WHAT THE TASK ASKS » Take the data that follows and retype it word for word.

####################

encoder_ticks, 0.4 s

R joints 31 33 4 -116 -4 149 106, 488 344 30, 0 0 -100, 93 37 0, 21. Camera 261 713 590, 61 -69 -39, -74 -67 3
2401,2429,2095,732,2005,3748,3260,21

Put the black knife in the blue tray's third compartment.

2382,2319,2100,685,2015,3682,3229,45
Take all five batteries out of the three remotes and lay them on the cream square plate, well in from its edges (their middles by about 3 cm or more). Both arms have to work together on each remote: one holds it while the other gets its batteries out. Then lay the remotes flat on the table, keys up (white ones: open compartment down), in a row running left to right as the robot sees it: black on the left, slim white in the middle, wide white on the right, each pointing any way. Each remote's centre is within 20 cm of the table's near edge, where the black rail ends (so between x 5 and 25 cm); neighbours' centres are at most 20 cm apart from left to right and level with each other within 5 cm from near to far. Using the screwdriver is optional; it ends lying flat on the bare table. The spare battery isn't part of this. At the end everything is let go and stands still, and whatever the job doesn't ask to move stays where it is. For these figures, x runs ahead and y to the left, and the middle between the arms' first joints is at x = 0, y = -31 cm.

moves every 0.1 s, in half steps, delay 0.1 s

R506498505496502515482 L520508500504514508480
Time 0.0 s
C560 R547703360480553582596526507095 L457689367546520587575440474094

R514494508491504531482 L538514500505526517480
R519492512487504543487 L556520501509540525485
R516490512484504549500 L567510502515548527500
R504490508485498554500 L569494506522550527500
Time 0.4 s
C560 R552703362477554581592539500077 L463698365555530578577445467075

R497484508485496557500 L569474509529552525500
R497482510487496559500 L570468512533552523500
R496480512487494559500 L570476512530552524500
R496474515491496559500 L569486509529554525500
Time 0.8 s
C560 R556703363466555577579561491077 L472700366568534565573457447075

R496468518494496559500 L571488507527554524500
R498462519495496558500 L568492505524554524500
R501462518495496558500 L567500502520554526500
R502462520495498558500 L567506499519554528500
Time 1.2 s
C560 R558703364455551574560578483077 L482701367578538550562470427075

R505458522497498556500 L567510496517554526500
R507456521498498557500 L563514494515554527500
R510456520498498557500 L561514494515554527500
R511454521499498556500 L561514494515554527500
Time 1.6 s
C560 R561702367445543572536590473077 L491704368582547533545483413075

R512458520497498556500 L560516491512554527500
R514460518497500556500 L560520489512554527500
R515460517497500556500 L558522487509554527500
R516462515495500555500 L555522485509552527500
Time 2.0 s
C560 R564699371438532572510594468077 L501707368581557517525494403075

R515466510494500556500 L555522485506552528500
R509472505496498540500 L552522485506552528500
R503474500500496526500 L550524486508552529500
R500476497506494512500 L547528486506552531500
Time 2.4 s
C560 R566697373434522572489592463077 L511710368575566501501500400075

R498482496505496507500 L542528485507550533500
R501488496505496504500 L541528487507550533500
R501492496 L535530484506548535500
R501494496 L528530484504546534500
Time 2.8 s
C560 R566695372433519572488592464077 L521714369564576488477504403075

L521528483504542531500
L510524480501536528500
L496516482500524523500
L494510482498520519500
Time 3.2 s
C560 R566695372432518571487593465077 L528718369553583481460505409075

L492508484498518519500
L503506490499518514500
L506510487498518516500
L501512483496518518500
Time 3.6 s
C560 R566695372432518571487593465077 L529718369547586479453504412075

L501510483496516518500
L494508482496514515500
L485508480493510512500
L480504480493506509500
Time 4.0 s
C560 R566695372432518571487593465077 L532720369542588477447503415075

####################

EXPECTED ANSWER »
encoder_ticks, 0.4 s

R joints 31 33 4 -116 -4 149 106, 488 344 30, 0 0 -100, 93 37 0, 21. Camera 261 713 590, 61 -69 -39, -74 -67 3
2401,2429,2095,732,2005,3748,3260,21

Put the black knife in the blue tray's third compartment.

2382,2319,2100,685,2015,3682,3229,45
Take all five batteries out of the three remotes and lay them on the cream square plate, well in from its edges (their middles by about 3 cm or more). Both arms have to work together on each remote: one holds it while the other gets its batteries out. Then lay the remotes flat on the table, keys up (white ones: open compartment down), in a row running left to right as the robot sees it: black on the left, slim white in the middle, wide white on the right, each pointing any way. Each remote's centre is within 20 cm of the table's near edge, where the black rail ends (so between x 5 and 25 cm); neighbours' centres are at most 20 cm apart from left to right and level with each other within 5 cm from near to far. Using the screwdriver is optional; it ends lying flat on the bare table. The spare battery isn't part of this. At the end everything is let go and stands still, and whatever the job doesn't ask to move stays where it is. For these figures, x runs ahead and y to the left, and the middle between the arms' first joints is at x = 0, y = -31 cm.

moves every 0.1 s, in half steps, delay 0.1 s

R506498505496502515482 L520508500504514508480
Time 0.0 s
C560 R547703360480553582596526507095 L457689367546520587575440474094

R514494508491504531482 L538514500505526517480
R519492512487504543487 L556520501509540525485
R516490512484504549500 L567510502515548527500
R504490508485498554500 L569494506522550527500
Time 0.4 s
C560 R552703362477554581592539500077 L463698365555530578577445467075

R497484508485496557500 L569474509529552525500
R497482510487496559500 L570468512533552523500
R496480512487494559500 L570476512530552524500
R496474515491496559500 L569486509529554525500
Time 0.8 s
C560 R556703363466555577579561491077 L472700366568534565573457447075

R496468518494496559500 L571488507527554524500
R498462519495496558500 L568492505524554524500
R501462518495496558500 L567500502520554526500
R502462520495498558500 L567506499519554528500
Time 1.2 s
C560 R558703364455551574560578483077 L482701367578538550562470427075

R505458522497498556500 L567510496517554526500
R507456521498498557500 L563514494515554527500
R510456520498498557500 L561514494515554527500
R511454521499498556500 L561514494515554527500
Time 1.6 s
C560 R561702367445543572536590473077 L491704368582547533545483413075

R512458520497498556500 L560516491512554527500
R514460518497500556500 L560520489512554527500
R515460517497500556500 L558522487509554527500
R516462515495500555500 L555522485509552527500
Time 2.0 s
C560 R564699371438532572510594468077 L501707368581557517525494403075

R515466510494500556500 L555522485506552528500
R509472505496498540500 L552522485506552528500
R503474500500496526500 L550524486508552529500
R500476497506494512500 L547528486506552531500
Time 2.4 s
C560 R566697373434522572489592463077 L511710368575566501501500400075

R498482496505496507500 L542528485507550533500
R501488496505496504500 L541528487507550533500
R501492496 L535530484506548535500
R501494496 L528530484504546534500
Time 2.8 s
C560 R566695372433519572488592464077 L521714369564576488477504403075

L521528483504542531500
L510524480501536528500
L496516482500524523500
L494510482498520519500
Time 3.2 s
C560 R566695372432518571487593465077 L528718369553583481460505409075

L492508484498518519500
L503506490499518514500
L506510487498518516500
L501512483496518518500
Time 3.6 s
C560 R566695372432518571487593465077 L529718369547586479453504412075

L501510483496516518500
L494508482496514515500
L485508480493510512500
L480504480493506509500
Time 4.0 s
C560 R566695372432518571487593465077 L532720369542588477447503415075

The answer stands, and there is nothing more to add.